The horror comedy Life After Beth stars Aubrey Plaza (Safety Not Guaranteed) as the titular Beth, a young woman who tragically dies from a snakebite while out on a hike. Her grieving boyfriend Zach (Dane DeHaan - The Amazing Spider-Man 2) bemoans the fact that he didn't have enough time with Beth to let her know everything he felt. He gets another chance at love when Beth mysteriously returns from the dead which her parents (John C. Reilly and Molly Shannon) believe to be a divine gift ... although Zach begins to believe Beth is actually a zombie! The film is filled with uneasy, grotesque warped laughs at the expense of the undead and as a twisted take on a relationship the film is kind of cute; but the films takes a jarring and confusing turn with the arrival of a full-fledged Zombie Apocalypse that changes the entire mood of the film for the worse. I believe the film is actually a metaphor for a soured relationship but that'd require more thought and brains than some would want to use around zombies. Plaza's trademark deadpan humor works here and her appreciation of slow jazz is winning; but when Beth is sidelined to give some other zombies screen time (why?) the film loses its appeal as there is little "life" in this film without Beth.
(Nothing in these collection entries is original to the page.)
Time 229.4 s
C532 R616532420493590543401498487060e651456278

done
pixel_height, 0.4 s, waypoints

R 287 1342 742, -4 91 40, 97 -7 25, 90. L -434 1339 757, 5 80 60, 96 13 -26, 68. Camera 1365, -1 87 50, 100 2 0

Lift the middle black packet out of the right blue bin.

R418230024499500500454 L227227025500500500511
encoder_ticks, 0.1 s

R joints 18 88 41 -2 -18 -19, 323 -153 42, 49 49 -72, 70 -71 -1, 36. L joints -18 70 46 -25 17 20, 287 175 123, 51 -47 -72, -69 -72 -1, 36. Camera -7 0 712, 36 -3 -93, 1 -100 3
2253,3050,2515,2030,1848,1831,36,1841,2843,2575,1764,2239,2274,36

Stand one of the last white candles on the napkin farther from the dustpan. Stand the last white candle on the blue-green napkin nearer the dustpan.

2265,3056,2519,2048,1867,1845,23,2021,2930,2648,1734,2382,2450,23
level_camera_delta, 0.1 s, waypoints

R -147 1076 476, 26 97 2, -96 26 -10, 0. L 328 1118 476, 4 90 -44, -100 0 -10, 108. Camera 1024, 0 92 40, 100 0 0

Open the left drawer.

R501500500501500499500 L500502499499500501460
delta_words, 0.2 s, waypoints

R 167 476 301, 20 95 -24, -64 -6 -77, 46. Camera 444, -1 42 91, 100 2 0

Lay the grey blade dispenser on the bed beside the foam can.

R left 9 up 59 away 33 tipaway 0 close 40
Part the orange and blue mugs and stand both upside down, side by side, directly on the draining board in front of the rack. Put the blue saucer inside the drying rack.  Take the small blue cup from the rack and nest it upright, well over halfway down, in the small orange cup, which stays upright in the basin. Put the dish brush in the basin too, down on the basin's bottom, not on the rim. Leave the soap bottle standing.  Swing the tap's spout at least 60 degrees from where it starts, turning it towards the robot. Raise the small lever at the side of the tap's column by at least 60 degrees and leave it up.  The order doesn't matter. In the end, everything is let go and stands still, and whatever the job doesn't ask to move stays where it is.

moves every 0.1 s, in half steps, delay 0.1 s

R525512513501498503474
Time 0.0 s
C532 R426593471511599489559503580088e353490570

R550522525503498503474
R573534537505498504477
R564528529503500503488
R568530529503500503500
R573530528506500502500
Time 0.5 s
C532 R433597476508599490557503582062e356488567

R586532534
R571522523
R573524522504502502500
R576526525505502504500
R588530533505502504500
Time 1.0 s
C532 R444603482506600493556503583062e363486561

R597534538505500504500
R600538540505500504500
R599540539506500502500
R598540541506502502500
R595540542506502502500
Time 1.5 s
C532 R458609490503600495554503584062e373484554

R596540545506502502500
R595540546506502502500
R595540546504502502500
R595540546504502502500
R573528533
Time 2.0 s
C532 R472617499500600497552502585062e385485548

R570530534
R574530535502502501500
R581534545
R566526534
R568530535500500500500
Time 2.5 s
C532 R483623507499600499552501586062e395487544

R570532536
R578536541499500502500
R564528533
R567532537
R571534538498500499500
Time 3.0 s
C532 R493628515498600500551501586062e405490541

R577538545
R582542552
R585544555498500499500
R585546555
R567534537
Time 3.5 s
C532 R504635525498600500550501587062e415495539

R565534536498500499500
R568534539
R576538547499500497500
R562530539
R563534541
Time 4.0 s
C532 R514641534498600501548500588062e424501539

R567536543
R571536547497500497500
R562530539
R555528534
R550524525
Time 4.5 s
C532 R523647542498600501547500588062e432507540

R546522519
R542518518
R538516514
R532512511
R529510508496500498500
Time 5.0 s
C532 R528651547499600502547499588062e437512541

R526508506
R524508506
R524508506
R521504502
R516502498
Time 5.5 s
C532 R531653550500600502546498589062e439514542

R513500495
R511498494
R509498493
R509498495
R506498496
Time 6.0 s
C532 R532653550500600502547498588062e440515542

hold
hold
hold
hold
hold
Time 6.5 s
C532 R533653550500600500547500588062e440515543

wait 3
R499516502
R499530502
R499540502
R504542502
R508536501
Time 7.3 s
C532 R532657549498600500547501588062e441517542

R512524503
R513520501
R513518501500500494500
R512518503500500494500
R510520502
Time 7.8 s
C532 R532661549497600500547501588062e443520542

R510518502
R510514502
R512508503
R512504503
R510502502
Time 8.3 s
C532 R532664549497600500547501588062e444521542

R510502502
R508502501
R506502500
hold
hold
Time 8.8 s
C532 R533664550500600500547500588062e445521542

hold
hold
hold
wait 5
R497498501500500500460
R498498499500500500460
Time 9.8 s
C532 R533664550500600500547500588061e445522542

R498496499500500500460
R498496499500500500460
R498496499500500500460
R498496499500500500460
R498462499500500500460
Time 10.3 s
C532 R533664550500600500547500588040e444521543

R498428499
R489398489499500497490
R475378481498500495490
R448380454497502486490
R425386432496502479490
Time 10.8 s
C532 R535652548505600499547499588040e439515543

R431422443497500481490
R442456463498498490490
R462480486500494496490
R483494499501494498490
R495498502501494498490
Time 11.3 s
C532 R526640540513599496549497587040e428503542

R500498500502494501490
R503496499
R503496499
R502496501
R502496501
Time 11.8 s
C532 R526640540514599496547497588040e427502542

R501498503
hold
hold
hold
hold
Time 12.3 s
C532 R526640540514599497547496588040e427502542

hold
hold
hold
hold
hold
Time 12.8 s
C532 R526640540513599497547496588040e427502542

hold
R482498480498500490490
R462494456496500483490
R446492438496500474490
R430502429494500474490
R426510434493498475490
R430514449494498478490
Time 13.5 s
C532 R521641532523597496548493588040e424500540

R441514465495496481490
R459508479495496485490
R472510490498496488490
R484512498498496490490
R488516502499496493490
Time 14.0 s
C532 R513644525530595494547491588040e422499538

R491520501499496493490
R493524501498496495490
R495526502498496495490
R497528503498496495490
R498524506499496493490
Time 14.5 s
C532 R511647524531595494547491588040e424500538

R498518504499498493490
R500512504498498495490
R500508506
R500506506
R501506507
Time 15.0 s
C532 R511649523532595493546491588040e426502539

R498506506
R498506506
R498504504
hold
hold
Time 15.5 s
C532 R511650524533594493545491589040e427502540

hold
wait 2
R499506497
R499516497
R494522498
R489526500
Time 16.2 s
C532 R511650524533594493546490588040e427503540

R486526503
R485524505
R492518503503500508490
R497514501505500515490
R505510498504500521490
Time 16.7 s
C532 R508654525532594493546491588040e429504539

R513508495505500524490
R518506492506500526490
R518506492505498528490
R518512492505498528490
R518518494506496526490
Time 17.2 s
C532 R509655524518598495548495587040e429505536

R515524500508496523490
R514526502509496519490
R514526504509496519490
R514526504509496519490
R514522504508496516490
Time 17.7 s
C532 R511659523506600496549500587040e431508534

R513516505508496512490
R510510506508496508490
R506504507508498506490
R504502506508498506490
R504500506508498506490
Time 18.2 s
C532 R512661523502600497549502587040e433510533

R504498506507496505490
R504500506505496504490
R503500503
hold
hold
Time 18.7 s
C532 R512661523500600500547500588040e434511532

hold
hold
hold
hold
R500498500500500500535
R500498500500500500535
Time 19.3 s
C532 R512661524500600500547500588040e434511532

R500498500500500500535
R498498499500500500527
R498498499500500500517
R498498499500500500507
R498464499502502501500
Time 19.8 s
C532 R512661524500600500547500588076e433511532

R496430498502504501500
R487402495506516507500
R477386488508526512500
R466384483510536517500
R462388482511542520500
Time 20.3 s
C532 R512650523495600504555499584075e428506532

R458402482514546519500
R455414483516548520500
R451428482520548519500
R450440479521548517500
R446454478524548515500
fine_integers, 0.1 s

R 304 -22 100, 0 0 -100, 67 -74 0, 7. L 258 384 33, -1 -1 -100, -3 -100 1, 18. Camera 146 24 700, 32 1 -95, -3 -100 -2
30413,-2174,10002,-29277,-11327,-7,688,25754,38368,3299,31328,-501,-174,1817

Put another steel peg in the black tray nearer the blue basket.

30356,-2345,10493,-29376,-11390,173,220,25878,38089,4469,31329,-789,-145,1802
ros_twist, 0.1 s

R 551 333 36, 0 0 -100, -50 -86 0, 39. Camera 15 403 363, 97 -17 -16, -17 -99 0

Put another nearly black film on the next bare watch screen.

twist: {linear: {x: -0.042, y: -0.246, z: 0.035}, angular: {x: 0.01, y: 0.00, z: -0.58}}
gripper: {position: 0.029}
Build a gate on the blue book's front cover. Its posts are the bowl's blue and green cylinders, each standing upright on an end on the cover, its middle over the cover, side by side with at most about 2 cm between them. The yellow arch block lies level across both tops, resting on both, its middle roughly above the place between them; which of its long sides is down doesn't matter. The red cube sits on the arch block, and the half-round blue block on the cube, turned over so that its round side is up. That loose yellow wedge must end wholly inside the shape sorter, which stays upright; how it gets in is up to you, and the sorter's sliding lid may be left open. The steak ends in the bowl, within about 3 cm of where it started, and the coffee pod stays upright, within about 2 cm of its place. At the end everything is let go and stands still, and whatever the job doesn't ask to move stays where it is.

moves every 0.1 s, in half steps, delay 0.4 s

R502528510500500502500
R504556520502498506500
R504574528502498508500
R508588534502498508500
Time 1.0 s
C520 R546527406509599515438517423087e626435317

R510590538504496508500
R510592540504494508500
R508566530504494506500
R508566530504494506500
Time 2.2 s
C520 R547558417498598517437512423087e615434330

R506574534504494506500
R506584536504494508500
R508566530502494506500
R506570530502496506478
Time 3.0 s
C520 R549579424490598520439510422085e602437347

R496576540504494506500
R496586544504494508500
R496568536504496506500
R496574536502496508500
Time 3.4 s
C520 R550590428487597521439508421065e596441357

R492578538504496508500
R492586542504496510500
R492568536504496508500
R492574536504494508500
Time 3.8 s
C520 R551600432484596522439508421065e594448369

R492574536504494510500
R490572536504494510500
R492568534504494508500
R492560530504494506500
Spectacularly ordinary. Richard Linklater's (Before Sunrise/Sunset/Midnight) latest film Boyhood is a film shot over a 12 year span that chronicles the life/boyhood of Mason (Ellar Coltrane) as he goes to school or eats dinner or takes a road trip or fights with a parent etc. The film gives us nothing overtly exciting like explosions or car chases (a broken beer bottle might be the film's most "exciting/action" element) and instead focuses on the drama of growing up when things are beyond our control and we have to make them work. It is a story everyone should relate to and/or find common ground with; but it might also simply be "too realistic" to entice others to want to watch the nearly 3 hour film. Mason's parents -- Ethan Hawke (Gattaca) and Patricia Arquette (True Romance) -- are divorced and he lives with his mother and older sister Samantha (Lorelei Linklater - Richard's daughter). Mason experiences life and literally grows up before our eyes. The film is clearly a narrative cinematic experiment that I found fascinating because there was nothing outlandish associated with the film or his story. I felt invested in his story/growth hoping for the best for Mason; but I am a self-admitted "people watcher" who observes and learns from others so this film was right up my alley. The movie will not be for everyone but I believe it to be rather special. I even shed a tear near the film's end as I knew Mason was heading off to college and our time together was coming to an end. Thank you Mr. Linklater for the experience.
Zoe Kazan (Ruby Sparks) plays identical twin sisters Laurel and Audrey who are as unlike as two people can be. Laurel is a meek homebody who has decided to remain in her small hometown to look after their widower father (John Carroll Lynch - Shutter Island) and Audrey is the sister who left the small town world behind her and found a comfortable job selling real estate in the city living it up with a few different boyfriends and a group of catty, materialistic friends. When the opportunity arises for Laurel to take the place of Audrey, she jumps at it and discovers what others have believed and felt toward the sisters all along while also finding herself in the process. It is a quirky and at-times dark coming of age tale that is promising but not wholly successful as it too easily falls into predictable rom-com traps once Laurel meets Audrey's nice neighbor played by Jake Johnson ('New Girl'). Kazan is cute and charming in her role(s) and she pulls her trick off with a nice balance; but the film wants to be poignant and it falls short.
Indie darling Amy Seimetz writes and directs this obscure little film about a tense road trip between two lovers as they travel along the Gulf coast of Florida. The purpose of their journey is unclear but it is apparent that Crystal (Kate Lyn Sheil - You're Next) is growing increasingly fearful that Leo (Kentucker Audley - The Sacrament) is going to leave her in the near future for any number of reasons the audience begins to discern. The movie is not one for mass audiences as little action occurs onscreen until near the film's end. Up until then, the film focuses on mood and emotion as the situation the characters find themselves in slowly unravels as Crystal's fragile psychological state may prove to be their undoing. The actors are quite strong here as Audley's desperation and growing frustration is palpable as his Leo tries to calm Sheil's contemptible and clingy Crystal who is slowly checking out of reality. Sheil is either a great actress or one I cannot stomach as few characters have annoyed me so onscreen in the past. Seimetz proves to be a talent behind the camera here and I hope she is given more chances to further a blossoming career. I'm hopeful for her but as for Crystal and Leo -- hope is fading faster than a setting sunset.